All Stories, General Fiction

It’s Not About Her by Jaydan Salzke

Enter. Order. Eat. Pay. Leave.

The whole operation is streamlined; a seamless experience for staff and customer. The rules are clear and seldom broken: there’s to be no trespassing. People are here to nibble at sandwiches and sip coffee, not to have a stranger in an apron pry into their personal lives. So you serve them and leave it at that. That’s just the way it’s done.

…until it isn’t.

Because no matter how hard you try to respect the boundary, standing behind a countertop gives you a perspective you otherwise wouldn’t have. It’s from that vantage point, over the course of twenty-one years, that I got to know Nancy.

Tuesday June 15 2004

The door chimes. A family of six enter: a mum, a dad and four young ones, attached every which way to their parents. He’s more built. She does more of the carrying. They don’t speak much English, but find their way around the menu. They order. They eat. It’s chaos. I offer the kids colouring in. They take it. It works for a while. Until it doesn’t. He points at an apple cinnamon muffin and fumbles his way through asking for candles to be inserted and lit. They sing. She smiles. Until the oldest one blows them out before she gets the chance to. It’s not about her.

Sunday June 15 2008

The door chimes. A family of six enter: the children are older now and better at English. He’s on the phone. She’s handling the kids.
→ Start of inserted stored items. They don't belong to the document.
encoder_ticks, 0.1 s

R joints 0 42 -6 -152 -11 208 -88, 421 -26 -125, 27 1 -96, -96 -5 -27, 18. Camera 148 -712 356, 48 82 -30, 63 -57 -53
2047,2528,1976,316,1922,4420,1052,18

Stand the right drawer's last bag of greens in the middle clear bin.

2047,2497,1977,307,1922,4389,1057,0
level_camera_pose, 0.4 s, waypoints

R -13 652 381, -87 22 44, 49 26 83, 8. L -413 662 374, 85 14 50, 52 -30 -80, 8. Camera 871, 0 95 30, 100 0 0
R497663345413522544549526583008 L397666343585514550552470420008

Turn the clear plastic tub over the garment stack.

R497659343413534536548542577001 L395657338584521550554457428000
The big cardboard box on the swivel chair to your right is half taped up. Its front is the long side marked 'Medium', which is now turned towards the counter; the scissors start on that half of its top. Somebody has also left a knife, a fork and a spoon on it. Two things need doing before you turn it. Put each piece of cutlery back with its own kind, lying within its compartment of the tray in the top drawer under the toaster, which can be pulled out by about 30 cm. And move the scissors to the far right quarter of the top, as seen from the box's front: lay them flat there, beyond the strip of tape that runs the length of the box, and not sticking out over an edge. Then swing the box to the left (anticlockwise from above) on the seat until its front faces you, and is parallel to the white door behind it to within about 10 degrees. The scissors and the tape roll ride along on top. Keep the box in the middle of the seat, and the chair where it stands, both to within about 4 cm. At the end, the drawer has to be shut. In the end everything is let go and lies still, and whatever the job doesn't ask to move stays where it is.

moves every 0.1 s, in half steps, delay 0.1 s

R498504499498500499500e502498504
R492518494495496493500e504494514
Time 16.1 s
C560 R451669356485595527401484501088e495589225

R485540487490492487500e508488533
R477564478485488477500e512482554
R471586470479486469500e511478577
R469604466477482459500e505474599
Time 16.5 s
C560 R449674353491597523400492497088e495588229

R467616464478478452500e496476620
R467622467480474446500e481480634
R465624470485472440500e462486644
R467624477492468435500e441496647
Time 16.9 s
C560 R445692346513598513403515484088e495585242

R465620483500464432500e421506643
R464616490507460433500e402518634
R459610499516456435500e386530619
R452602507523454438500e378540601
They want the same as the previous four years: dinosaur nuggets and chips x4, a BLT for him and salad for her. They order. They eat. It’s less chaotic. I smile at how far they’ve come. They forget the muffin this year. They sit in silence. Until they don’t. He’s been promoted and needs to work away. They fight. She cries. Until the younger ones whine that they’re bored. It’s not about her.

Saturday June 15 2013

The door chimes. A family of five enter: the children are teenagers. He’s not there. She has bags under her eyes. They say a prayer for him. They order. They eat. It’s loud. I notice she’s not doing any of the talking. They talk over her. They ignore her. Until they don’t. He isn’t here to pay. They need her to. She approaches the counter, pays and spies the muffins. Until they impatiently call out. It’s not about her.

Saturday June 15 2024

The door chimes. A woman enters. He never came back. She, all alone, orders an apple cinnamon muffin. They want nothing to do with her. They left. They never call. It’s sad. I insert and light candles. They flicker. They hold on. Until they don’t: a draught extinguishes them. He isn’t here to sing. They aren’t either. She whimpers. Until people stare, disturbed by the noise. It’s not about her.

Sunday June 15 2025

The door chimes. It’s not Nancy. The café goes on. It’s not about her.

Jaydan Salzke

Image by Gundula Vogel from Pixabay 

18 thoughts on “It’s Not About Her by Jaydan Salzke”

  1. Hi Jaydan,
    I love how grim this is. As Leila has said, the tone and POV are brilliantly handled.
    It is simply done and shows the way a family can diminish.
    What I think is clever is that this is all observation but not really ‘known’ fact but due to it being so recognisable, we take it as fact.
    This is a very clever piece of writing!
    All the very best.

    Liked by 1 person

    1. Thank you, Hugh. I appreciate your thoughtful observations. It was certainly fun to play with POV in this piece.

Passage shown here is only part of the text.